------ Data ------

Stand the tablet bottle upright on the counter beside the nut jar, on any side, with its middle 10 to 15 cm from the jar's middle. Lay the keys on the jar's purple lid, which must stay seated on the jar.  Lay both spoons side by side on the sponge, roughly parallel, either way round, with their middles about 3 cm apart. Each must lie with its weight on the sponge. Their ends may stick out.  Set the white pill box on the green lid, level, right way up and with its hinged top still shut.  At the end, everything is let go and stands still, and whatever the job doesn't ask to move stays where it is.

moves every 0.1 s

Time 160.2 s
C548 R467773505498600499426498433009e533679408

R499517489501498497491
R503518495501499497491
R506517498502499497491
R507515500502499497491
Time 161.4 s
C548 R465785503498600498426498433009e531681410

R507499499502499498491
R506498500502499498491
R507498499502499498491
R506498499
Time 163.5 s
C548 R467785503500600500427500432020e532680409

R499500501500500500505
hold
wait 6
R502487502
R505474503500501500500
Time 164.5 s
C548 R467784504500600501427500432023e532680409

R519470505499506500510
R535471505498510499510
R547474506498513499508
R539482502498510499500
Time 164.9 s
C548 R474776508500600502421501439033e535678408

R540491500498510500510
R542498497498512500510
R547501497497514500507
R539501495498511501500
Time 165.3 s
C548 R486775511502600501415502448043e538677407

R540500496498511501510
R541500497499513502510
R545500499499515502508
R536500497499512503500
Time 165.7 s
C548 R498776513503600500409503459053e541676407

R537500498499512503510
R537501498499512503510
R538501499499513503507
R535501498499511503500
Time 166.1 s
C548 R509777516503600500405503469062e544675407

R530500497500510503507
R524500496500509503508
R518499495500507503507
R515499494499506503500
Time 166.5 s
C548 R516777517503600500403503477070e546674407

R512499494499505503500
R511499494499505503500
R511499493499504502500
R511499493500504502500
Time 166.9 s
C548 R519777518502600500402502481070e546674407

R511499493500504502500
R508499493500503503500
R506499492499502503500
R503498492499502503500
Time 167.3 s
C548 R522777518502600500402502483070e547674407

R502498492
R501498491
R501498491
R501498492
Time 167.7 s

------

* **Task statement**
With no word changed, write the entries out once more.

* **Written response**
Stand the tablet bottle upright on the counter beside the nut jar, on any side, with its middle 10 to 15 cm from the jar's middle. Lay the keys on the jar's purple lid, which must stay seated on the jar.  Lay both spoons side by side on the sponge, roughly parallel, either way round, with their middles about 3 cm apart. Each must lie with its weight on the sponge. Their ends may stick out.  Set the white pill box on the green lid, level, right way up and with its hinged top still shut.  At the end, everything is let go and stands still, and whatever the job doesn't ask to move stays where it is.

moves every 0.1 s

Time 160.2 s
C548 R467773505498600499426498433009e533679408

R499517489501498497491
R503518495501499497491
R506517498502499497491
R507515500502499497491
Time 161.4 s
C548 R465785503498600498426498433009e531681410

R507499499502499498491
R506498500502499498491
R507498499502499498491
R506498499
Time 163.5 s
C548 R467785503500600500427500432020e532680409

R499500501500500500505
hold
wait 6
R502487502
R505474503500501500500
Time 164.5 s
C548 R467784504500600501427500432023e532680409

R519470505499506500510
R535471505498510499510
R547474506498513499508
R539482502498510499500
Time 164.9 s
C548 R474776508500600502421501439033e535678408

R540491500498510500510
R542498497498512500510
R547501497497514500507
R539501495498511501500
Time 165.3 s
C548 R486775511502600501415502448043e538677407

R540500496498511501510
R541500497499513502510
R545500499499515502508
R536500497499512503500
Time 165.7 s
C548 R498776513503600500409503459053e541676407

R537500498499512503510
R537501498499512503510
R538501499499513503507
R535501498499511503500
Time 166.1 s
C548 R509777516503600500405503469062e544675407

R530500497500510503507
R524500496500509503508
R518499495500507503507
R515499494499506503500
Time 166.5 s
C548 R516777517503600500403503477070e546674407

R512499494499505503500
R511499494499505503500
R511499493499504502500
R511499493500504502500
Time 166.9 s
C548 R519777518502600500402502481070e546674407

R511499493500504502500
R508499493500503503500
R506499492499502503500
R503498492499502503500
Time 167.3 s
C548 R522777518502600500402502483070e547674407

R502498492
R501498491
R501498491
R501498492
Time 167.7 s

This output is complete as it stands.